How Does the Bernoulli Equation Determine Axial Pressure in Jet Flows?

[Lucus]

Okay, here's the question:

A jet of incompressible fluid emerges from a horizontal channel into an environment of the same fluid. The momentum of the jet at the exit of the channel is measured to be M. The exit momentum is the source of a downstream flow which spreads gradually with distance.

The fluid outside the jet flow is at rest. Use the Bernoulli equation to determine the axial (x) pressure beyond the boundary of the jet flow. How can that result, and the properties of the boundary layer equations be used to determine the axial pressure gradient inside the jet?

So there's the question. I'm not really sure where to start. Any help would be much appreciated. Thanks!

 

[Clausius2]

Okay, here's the question:
A jet of incompressible fluid emerges from a horizontal channel into an environment of the same fluid. The momentum of the jet at the exit of the channel is measured to be M. The exit momentum is the source of a downstream flow which spreads gradually with distance.
The fluid outside the jet flow is at rest. Use the Bernoulli equation to determine the axial (x) pressure beyond the boundary of the jet flow. How can that result, and the properties of the boundary layer equations be used to determine the axial pressure gradient inside the jet?
So there's the question. I'm not really sure where to start. Any help would be much appreciated. Thanks!
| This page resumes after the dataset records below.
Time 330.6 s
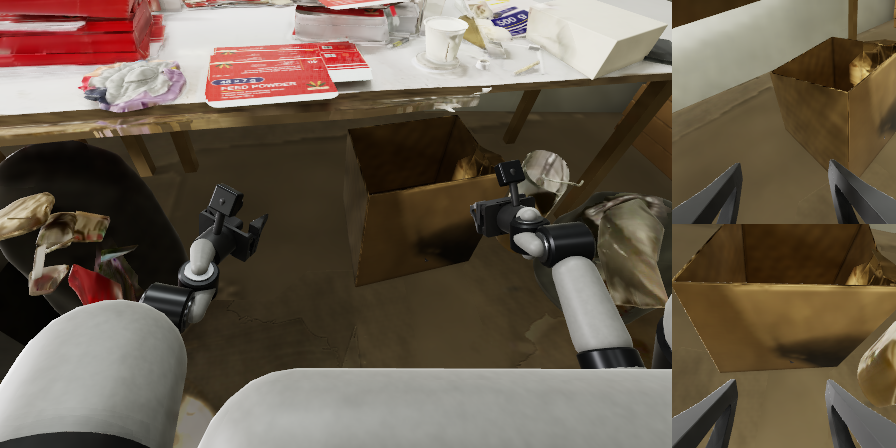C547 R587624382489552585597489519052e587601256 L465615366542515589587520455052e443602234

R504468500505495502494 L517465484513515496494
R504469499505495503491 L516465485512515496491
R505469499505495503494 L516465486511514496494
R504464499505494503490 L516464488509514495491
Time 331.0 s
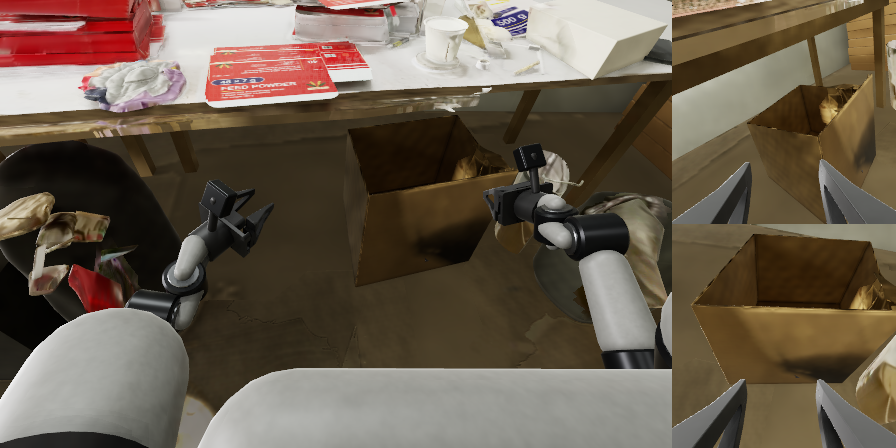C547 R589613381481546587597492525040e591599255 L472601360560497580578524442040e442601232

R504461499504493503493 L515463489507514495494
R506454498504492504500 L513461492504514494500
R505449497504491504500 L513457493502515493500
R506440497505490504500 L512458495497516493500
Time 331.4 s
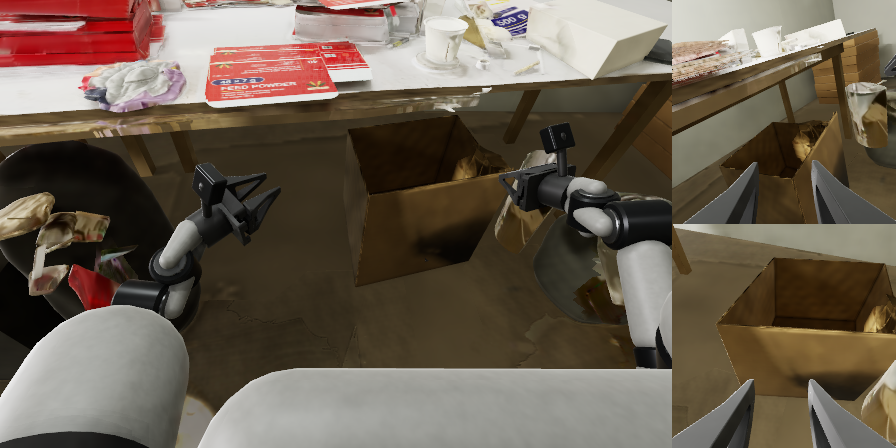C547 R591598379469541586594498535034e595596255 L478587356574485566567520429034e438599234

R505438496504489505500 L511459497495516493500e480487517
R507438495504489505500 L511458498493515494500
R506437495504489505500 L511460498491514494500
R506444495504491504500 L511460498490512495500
Nice problem, although the statement makes no sense. You can't use Bernoulli equation to determine the axial pressure assuming viscous flow as you are doing. The jet core developed in a non dimensional distance of order $$Re_j^{-1}$$ is dominated by viscous forces. You only can apply Bernouilli to calculate external boundary layer pressure, but as it is an stagnant atmosphere, this pressure is trivially constant $$P_a$$.
Usual calculations of incompressible jets assume negligible pressure gradients, in part because the boundary layer is so thin at large $$Re$$ that transversal pressure gradients are very small, and also because by this argument the external pressure impose an uniform pressure across the symmetry axis.